A Teotihuacan, città dalle classi sociali differenziate (guerrieri in primis, anche se è ipotizzabile la figura di un sovrano, seguiti da sacerdoti, artigiani e mercanti che, oltre a svolgere relazioni diplomatiche e procurare beni e materie prime, fungevano da spie), come in tutte le altre civiltà precolombiane, si dava molto importanza ai riti legati alla sepoltura. Se per gli aztechi le anime degli guerrieri morti si trasformavano in farfalle e uccelli che andavano ad abitare un paradiso solare e floreale, a Teotihuacan seppellivano i morti sotto il pavimento delle abitazioni seduti, con le gambe piegate, rivolti verso est, nella direzione in cui sorge il sole e provenivano le piogge primaverili. Il corredo funerario (nessuna tomba regale è stata ritrovata) comprendeva delle maschere – che probabilmente non indossavano – col naso ampio, ricoperte di pietre, dalla forma di un triangolo invertito e dall’espressione impersonale, divenute rappresentative di questa civiltà.
Le ipotesi sulle cause del declino di questa civiltà complessa sono molteplici: la fine di Teotihuacan sarebbe stata determinata da rivolte interne dinastiche (ammesso che fosse governata da un re o da un consiglio di uomini), o da un eccessivo incremento demografico con conseguente limitazione di risorse, un incendio di vaste proporzioni o un’invasione di popoli vicini.

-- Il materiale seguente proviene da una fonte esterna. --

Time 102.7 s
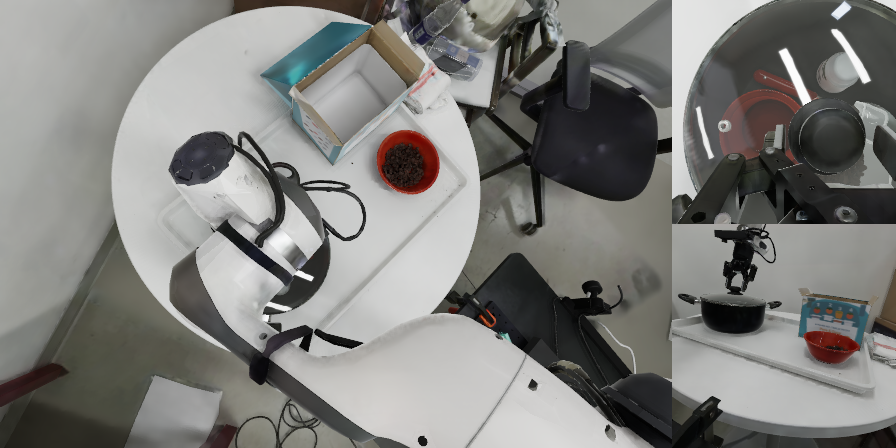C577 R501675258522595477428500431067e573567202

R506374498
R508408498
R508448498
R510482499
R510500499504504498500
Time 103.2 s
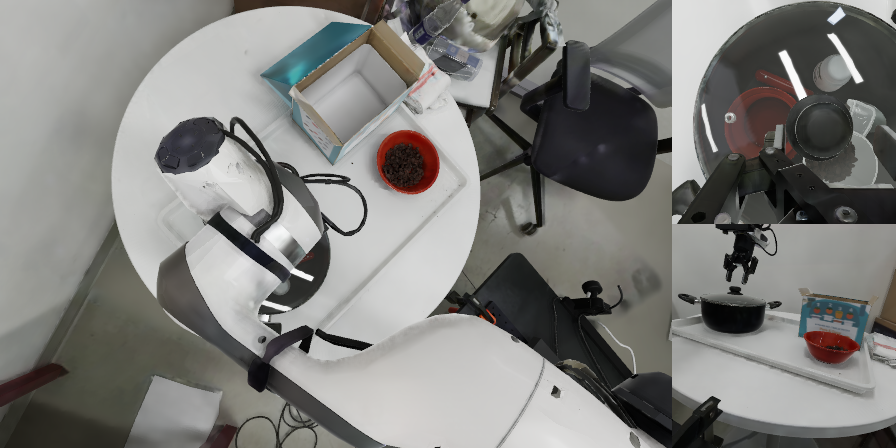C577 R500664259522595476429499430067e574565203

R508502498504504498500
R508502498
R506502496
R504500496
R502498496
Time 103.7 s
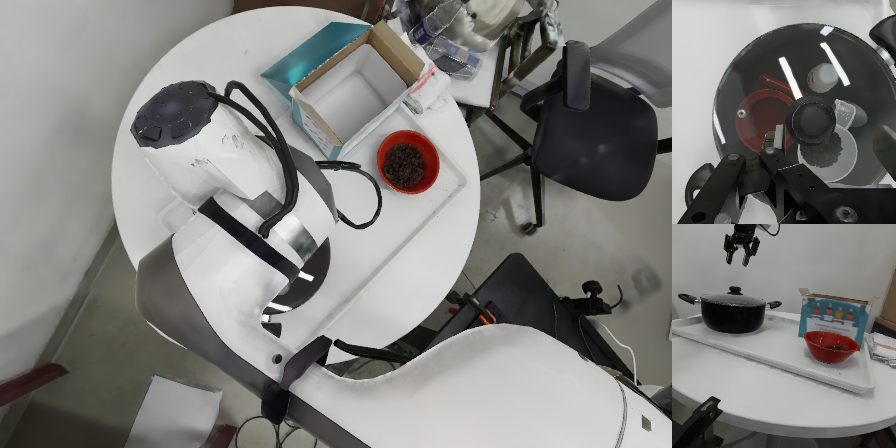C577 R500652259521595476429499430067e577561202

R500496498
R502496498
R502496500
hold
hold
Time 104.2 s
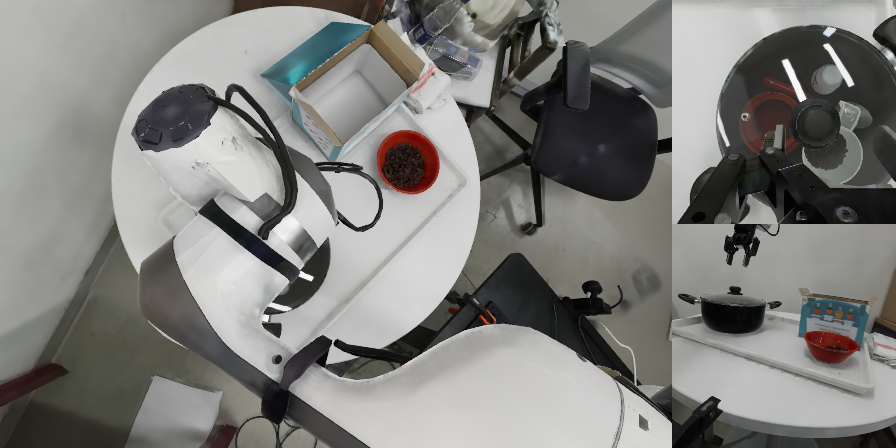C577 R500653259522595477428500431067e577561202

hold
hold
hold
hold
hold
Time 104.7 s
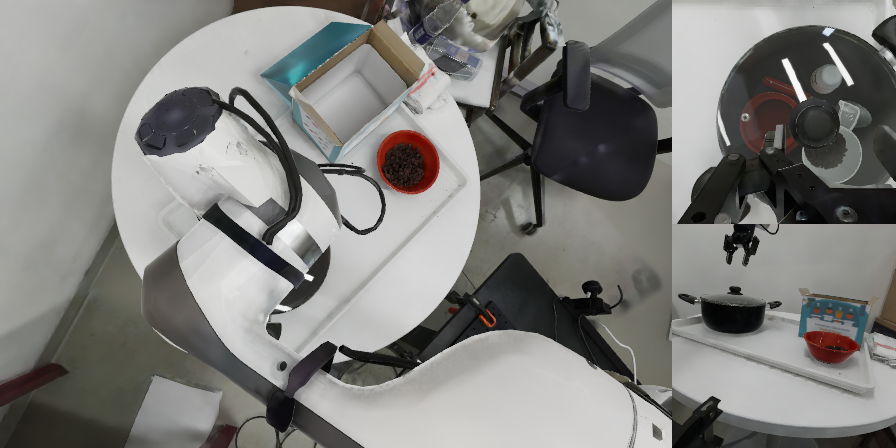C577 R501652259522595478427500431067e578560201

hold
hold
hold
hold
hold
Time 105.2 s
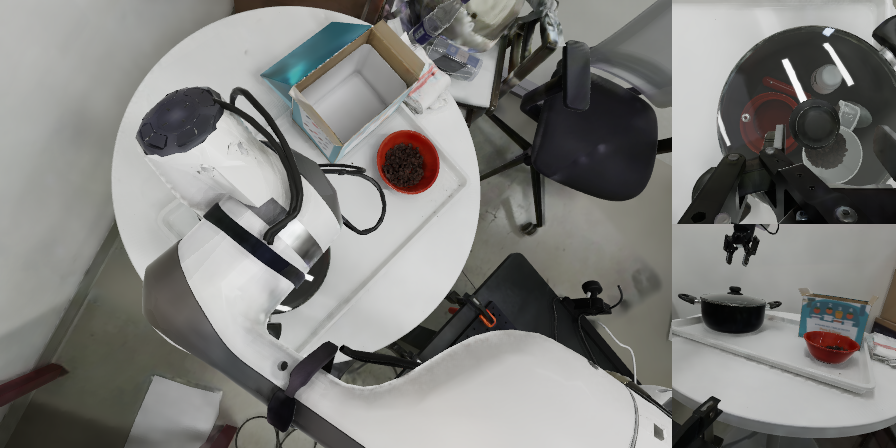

“Teotihuacan. La città degli Dei” c/o il Palazzo delle Esposizioni. Fino al 27 febbraio 2011. La rassegna è curata da Felipe Solís Olgufn e allestita da Marisa Coppiano. Catalogo Skira, 34 euro. Biglietti: intero 12,50 euro; ridotto 10 euro. Permette di visitare tutte le mostre in corso al Palazzo delle Esposizioni. Biglietto integrato Palazzo delle Esposizioni e Scuderie del Quirinale, valido per 3 giorni: intero 18 euro; ridotto 15 euro. Orari: domenica, martedì, mercoledì e giovedì dalle 10 alle 20; venerdì e sabato dalle 10 alle 22.30; lunedì chiuso. Informazioni e prenotazioni: singoli, gruppi e laboratori d’arte, telefono 06.39967500; scuole 06.39967200.